Carol Smith, PhD, believes that nearly every disorder in the DSM has some roots in the past experience of trauma. So when she appeared last week at a congressional briefing on the opioid crisis organized by the American Counseling Association, she prominently included trauma-related clinical competency among her recommended components of crisis response.
Smith, an associate professor at Marshall University in West Virginia, tells Addiction Professional that while she did not get a clear sense of how the April 4 briefing might affect specific policy directions in Washington, it did appear clear that a broader awareness of the opioid crisis's reach has taken firm hold on Capitol Hill.
“I get the sense that some legislators are starting to deal with the epidemic in their own family,” says Smith, who works in the university's clinical mental health counseling program. “This problem is so widespread.”

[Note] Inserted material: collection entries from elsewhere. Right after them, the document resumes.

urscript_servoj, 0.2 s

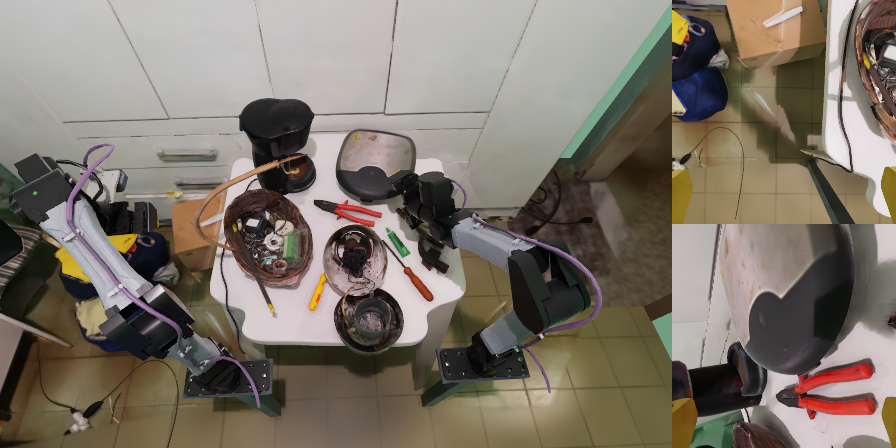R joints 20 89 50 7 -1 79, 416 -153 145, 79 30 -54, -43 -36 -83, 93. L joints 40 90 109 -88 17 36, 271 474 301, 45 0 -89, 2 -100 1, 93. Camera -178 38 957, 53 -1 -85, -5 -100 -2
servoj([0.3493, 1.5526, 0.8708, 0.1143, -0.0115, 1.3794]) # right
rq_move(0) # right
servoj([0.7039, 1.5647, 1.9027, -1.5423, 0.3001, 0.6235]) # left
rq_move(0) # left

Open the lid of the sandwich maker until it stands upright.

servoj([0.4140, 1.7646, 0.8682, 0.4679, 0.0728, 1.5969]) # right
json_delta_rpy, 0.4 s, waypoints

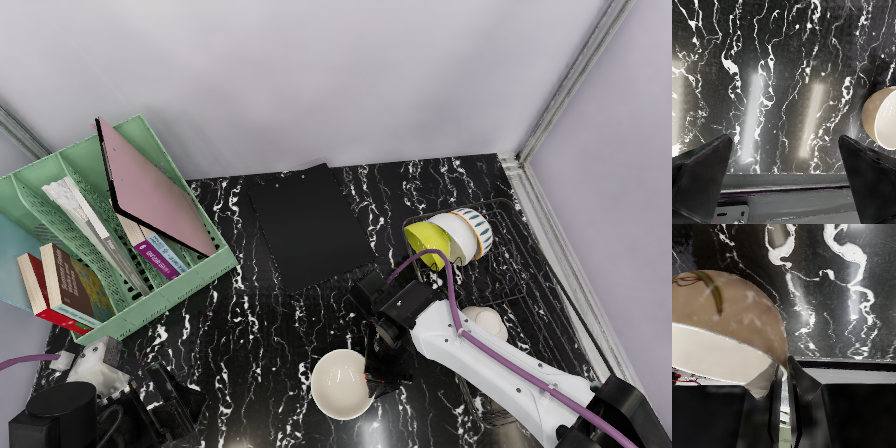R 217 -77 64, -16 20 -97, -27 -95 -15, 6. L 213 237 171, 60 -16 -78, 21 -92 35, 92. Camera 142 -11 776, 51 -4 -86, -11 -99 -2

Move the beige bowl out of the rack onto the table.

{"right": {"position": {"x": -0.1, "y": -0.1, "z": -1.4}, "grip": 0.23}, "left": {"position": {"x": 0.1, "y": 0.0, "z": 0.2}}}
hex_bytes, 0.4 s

The congressional briefing was organized to highlight the role that professional counselors can play in responses to the crisis, and Smith says she emphasized in her remarks the importance of counselors in fulfilling the long-term support needs of the opioid-dependent patient. Dual competency in addiction and mental health, and treating addiction as a trauma-related illness, are important features of treatment, Smith believes.
“My goal is to create as many trauma-competent counselors as possible,” Smith says.
Smith says that one of the other presenters at the briefing, Substance Abuse and Mental Health Services Administration (SAMHSA) medical officer Melinda Campopiano, MD, discussed the importance of medication treatment as a potentially life-saving intervention. Yet she adds that the comments from the SAMHSA official also emphasized that medication “is insufficient in and of itself to meet the whole problem.”
Patients who become dependent on opioids will need extended support, Smith says, and this is where counselors' competencies come in.
Smith adds that she is deriving great satisfaction from participating in activities beyond clinical practice and training. “I'm learning to be an advocate,” she says.